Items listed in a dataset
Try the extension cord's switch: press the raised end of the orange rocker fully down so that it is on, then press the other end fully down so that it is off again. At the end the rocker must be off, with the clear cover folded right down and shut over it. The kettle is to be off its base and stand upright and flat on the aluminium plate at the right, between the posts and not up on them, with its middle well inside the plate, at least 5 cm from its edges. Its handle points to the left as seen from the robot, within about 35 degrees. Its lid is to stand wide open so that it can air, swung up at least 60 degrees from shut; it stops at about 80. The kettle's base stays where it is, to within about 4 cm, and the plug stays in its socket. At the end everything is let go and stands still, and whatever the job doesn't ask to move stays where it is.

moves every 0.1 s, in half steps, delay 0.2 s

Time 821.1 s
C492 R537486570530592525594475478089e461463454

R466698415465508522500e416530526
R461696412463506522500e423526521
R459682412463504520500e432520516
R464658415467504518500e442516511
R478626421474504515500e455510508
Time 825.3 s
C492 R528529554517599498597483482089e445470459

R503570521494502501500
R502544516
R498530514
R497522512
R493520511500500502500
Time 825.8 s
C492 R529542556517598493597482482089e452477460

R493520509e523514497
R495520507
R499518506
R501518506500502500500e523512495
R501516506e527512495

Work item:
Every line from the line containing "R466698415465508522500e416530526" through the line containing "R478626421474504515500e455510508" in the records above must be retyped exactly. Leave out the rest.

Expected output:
R466698415465508522500e416530526
R461696412463506522500e423526521
R459682412463504520500e432520516
R464658415467504518500e442516511
R478626421474504515500e455510508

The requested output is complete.